Our Origins: How Precision Became Our Philosophy
A story about precision, verification, and the cosmic perspective that informs everything we build.
In 2014, I was at a hockey game with a friend Devin, talking about the Voyager spacecraft and Carl Sagan — someone I've admired my entire life. He casually mentioned: “I always thought it'd be cool to get a tattoo of the pulsar map.”
I'd never considered it before. But the idea took off.
Weeks later, I asked if I could steal the idea. But I didn't want to just get the same pulsar map that Sagan and NASA had sent into the cosmos in 1977. I wanted to make it mine. More unique. More ambitious. A real challenge that would force me to learn new mathematics, do actual science, and push myself further than I'd ever pushed before.

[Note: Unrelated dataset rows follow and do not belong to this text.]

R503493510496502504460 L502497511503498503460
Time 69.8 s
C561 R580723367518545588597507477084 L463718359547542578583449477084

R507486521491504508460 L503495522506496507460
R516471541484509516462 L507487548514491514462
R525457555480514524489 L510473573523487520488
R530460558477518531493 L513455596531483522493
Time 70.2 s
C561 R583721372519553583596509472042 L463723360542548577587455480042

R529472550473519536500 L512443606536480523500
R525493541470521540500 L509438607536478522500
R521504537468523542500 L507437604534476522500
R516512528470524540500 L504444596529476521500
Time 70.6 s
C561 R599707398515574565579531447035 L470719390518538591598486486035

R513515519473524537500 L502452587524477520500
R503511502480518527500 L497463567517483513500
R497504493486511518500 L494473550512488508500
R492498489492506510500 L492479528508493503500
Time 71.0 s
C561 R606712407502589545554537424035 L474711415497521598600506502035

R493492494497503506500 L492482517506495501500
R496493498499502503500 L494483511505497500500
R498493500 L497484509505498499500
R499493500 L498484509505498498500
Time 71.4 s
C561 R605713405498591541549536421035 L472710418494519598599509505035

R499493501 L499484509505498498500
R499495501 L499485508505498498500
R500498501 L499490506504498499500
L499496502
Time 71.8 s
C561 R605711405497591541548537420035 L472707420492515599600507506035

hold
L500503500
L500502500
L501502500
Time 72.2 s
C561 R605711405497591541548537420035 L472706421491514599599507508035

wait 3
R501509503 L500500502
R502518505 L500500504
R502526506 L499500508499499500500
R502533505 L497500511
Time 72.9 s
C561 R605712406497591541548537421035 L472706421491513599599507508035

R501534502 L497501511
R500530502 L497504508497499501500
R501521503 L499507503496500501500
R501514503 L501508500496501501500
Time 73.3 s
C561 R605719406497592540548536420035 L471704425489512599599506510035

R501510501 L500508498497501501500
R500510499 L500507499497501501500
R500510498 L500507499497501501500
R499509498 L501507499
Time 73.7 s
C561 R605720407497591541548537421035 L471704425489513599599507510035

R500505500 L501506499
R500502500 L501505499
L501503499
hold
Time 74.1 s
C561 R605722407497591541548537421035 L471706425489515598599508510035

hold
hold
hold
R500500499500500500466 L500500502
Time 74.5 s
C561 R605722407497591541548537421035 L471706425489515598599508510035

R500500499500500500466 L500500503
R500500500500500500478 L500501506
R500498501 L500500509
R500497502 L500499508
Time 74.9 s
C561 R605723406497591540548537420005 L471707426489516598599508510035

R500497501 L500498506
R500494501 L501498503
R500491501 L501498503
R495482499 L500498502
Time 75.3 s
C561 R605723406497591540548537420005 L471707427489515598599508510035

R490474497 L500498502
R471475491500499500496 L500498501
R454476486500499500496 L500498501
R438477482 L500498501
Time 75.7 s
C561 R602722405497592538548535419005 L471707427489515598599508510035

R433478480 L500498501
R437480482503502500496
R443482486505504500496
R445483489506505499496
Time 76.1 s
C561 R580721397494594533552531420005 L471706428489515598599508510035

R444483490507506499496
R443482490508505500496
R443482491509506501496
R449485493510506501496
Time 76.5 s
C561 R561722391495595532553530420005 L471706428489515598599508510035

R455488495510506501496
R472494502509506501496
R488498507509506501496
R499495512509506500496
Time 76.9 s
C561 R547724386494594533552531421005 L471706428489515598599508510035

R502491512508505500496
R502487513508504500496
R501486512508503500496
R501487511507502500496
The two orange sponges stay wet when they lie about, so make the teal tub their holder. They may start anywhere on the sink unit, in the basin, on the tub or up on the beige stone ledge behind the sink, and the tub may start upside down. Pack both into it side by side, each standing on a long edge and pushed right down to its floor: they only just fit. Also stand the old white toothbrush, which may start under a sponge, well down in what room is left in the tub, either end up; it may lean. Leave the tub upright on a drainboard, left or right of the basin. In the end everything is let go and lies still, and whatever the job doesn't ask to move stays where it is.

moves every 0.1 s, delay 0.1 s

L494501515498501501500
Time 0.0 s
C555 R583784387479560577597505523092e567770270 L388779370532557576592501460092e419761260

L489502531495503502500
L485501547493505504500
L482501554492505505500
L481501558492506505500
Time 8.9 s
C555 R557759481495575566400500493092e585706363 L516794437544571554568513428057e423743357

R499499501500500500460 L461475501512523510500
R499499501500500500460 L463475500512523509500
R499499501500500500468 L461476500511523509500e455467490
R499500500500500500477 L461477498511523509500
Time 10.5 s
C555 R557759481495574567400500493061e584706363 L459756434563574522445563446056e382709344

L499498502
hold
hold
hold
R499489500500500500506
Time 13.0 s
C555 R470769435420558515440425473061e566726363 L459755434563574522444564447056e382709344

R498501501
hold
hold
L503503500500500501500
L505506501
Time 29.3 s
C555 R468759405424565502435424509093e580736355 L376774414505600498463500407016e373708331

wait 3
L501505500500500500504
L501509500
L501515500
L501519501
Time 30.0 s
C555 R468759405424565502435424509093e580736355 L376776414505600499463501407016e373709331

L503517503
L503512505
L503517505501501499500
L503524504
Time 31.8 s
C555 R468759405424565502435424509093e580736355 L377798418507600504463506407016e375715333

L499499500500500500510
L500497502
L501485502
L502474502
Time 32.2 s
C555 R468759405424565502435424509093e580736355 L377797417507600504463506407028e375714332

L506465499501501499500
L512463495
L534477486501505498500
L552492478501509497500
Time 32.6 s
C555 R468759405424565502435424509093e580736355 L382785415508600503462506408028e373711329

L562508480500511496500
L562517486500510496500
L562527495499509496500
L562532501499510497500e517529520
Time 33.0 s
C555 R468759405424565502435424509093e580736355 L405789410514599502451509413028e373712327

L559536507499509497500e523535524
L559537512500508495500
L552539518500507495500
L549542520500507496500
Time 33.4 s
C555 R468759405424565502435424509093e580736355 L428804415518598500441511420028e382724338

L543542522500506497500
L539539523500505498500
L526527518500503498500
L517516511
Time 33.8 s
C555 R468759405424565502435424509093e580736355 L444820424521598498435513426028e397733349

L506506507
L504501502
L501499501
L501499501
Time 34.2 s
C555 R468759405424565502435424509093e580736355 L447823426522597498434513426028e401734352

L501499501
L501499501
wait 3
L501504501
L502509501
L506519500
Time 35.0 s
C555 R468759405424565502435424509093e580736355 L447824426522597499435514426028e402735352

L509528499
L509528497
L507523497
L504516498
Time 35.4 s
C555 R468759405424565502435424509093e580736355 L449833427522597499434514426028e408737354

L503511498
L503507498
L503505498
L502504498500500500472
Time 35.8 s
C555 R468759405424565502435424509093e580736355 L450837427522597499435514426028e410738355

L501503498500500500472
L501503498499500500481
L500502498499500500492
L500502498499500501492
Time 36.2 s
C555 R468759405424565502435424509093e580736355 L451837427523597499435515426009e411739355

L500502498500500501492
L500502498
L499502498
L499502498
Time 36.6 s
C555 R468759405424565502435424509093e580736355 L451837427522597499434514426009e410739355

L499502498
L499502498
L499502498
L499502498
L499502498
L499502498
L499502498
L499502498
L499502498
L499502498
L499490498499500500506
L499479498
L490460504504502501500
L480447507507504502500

So I set out to calculate my own pulsar map — one that would pinpoint exactly where I was born, down to within hours or days, using the same principles that made the Voyager map a cosmic message for the future. A map that would remind me, every single day, of my exact place in space and time. A coordinate in the universe.
The Math
The foundation is the pulsar timing equation — a differential equation that describes how a pulsar's frequency changes over time:
f(t) = f₀ + ḟ·t + (1/2)f̈·t² + ...
Where f₀ is the baseline frequency, ḟ is the spin-down rate (how fast the pulsar is slowing), and t is time. Each pulsar decays at its own rate. That decay rate is constant — which means a given combination of pulsar frequencies can only occur at one moment in time. It's a cosmic timestamp.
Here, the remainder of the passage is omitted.